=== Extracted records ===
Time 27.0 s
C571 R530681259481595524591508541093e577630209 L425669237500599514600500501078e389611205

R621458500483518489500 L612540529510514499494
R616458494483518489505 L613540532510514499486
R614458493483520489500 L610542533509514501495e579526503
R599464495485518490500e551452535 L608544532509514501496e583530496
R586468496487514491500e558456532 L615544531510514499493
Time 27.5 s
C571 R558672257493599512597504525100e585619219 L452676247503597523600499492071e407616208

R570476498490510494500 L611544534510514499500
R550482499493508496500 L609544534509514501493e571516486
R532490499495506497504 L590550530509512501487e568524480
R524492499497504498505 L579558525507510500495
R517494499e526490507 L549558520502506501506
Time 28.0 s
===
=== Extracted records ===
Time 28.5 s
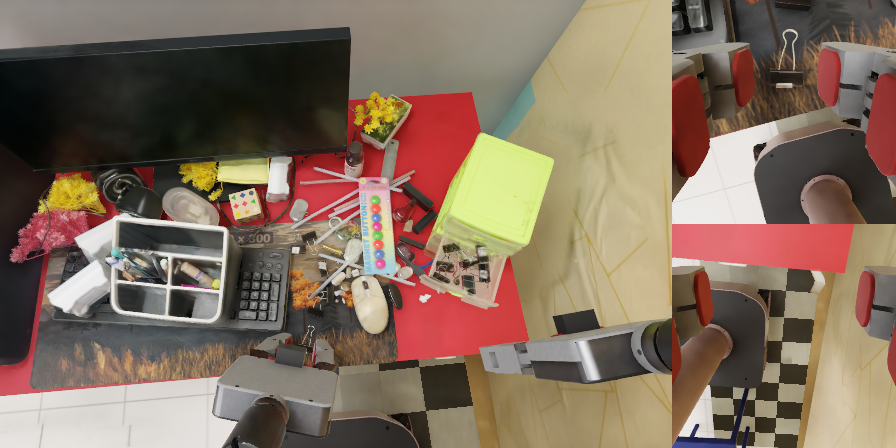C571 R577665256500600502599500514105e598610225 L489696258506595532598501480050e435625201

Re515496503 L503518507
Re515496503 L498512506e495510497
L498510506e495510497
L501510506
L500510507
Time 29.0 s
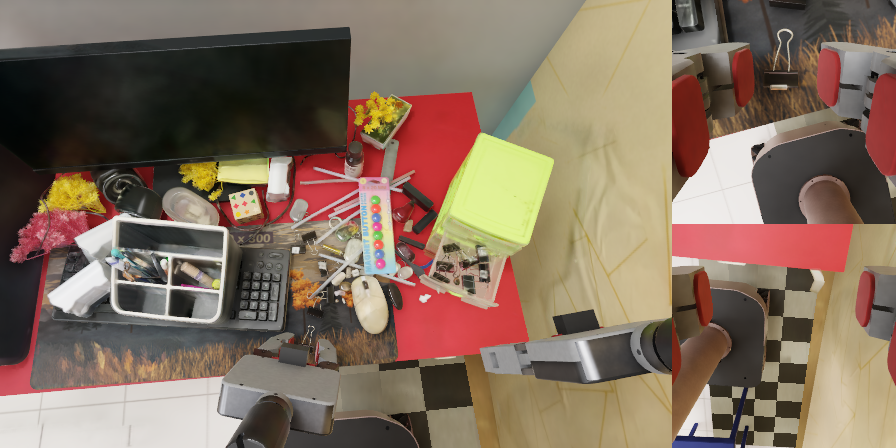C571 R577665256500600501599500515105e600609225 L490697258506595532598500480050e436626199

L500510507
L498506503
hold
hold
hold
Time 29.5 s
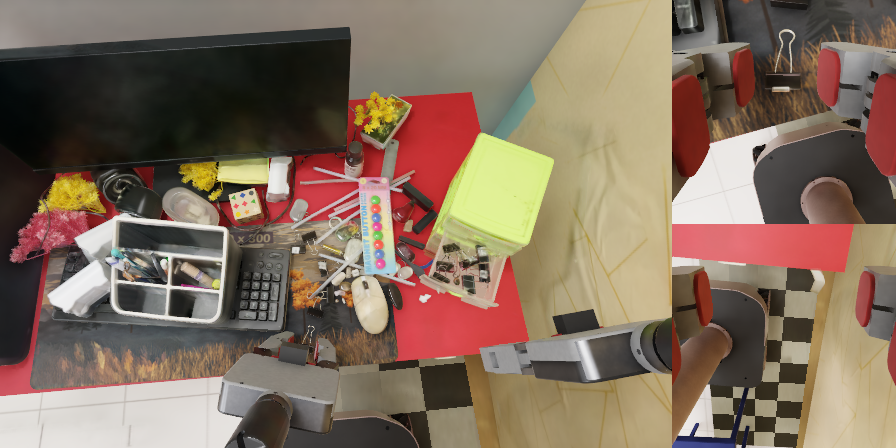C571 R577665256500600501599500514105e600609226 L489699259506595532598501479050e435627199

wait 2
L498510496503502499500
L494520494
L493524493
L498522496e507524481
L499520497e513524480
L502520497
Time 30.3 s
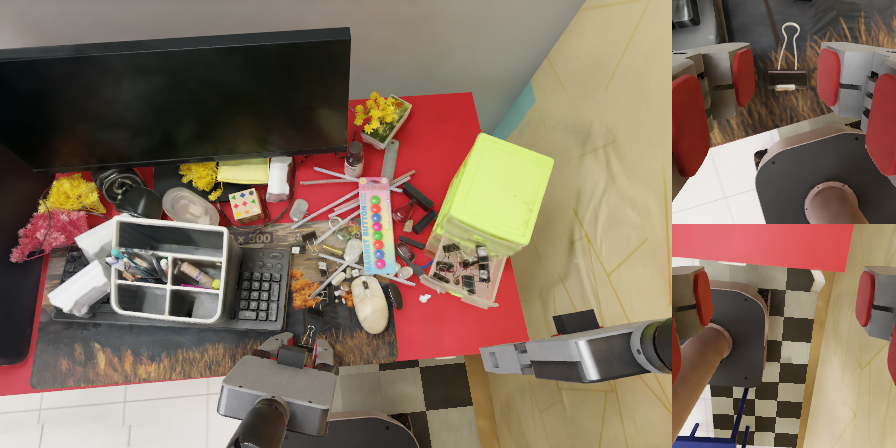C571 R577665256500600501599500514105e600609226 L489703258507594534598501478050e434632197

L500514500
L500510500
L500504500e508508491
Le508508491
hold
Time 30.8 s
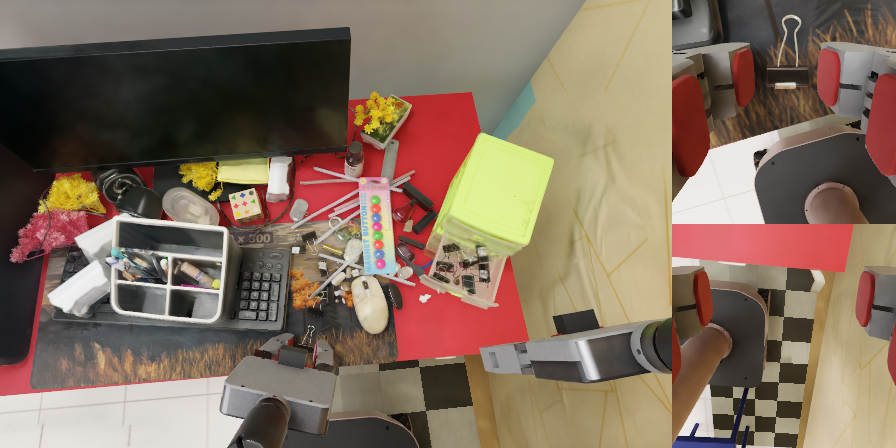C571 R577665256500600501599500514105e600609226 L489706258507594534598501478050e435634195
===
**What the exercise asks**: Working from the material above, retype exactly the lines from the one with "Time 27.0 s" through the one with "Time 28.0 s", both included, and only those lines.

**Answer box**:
Time 27.0 s
C571 R530681259481595524591508541093e577630209 L425669237500599514600500501078e389611205

R621458500483518489500 L612540529510514499494
R616458494483518489505 L613540532510514499486
R614458493483520489500 L610542533509514501495e579526503
R599464495485518490500e551452535 L608544532509514501496e583530496
R586468496487514491500e558456532 L615544531510514499493
Time 27.5 s
C571 R558672257493599512597504525100e585619219 L452676247503597523600499492071e407616208

R570476498490510494500 L611544534510514499500
R550482499493508496500 L609544534509514501493e571516486
R532490499495506497504 L590550530509512501487e568524480
R524492499497504498505 L579558525507510500495
R517494499e526490507 L549558520502506501506
Time 28.0 s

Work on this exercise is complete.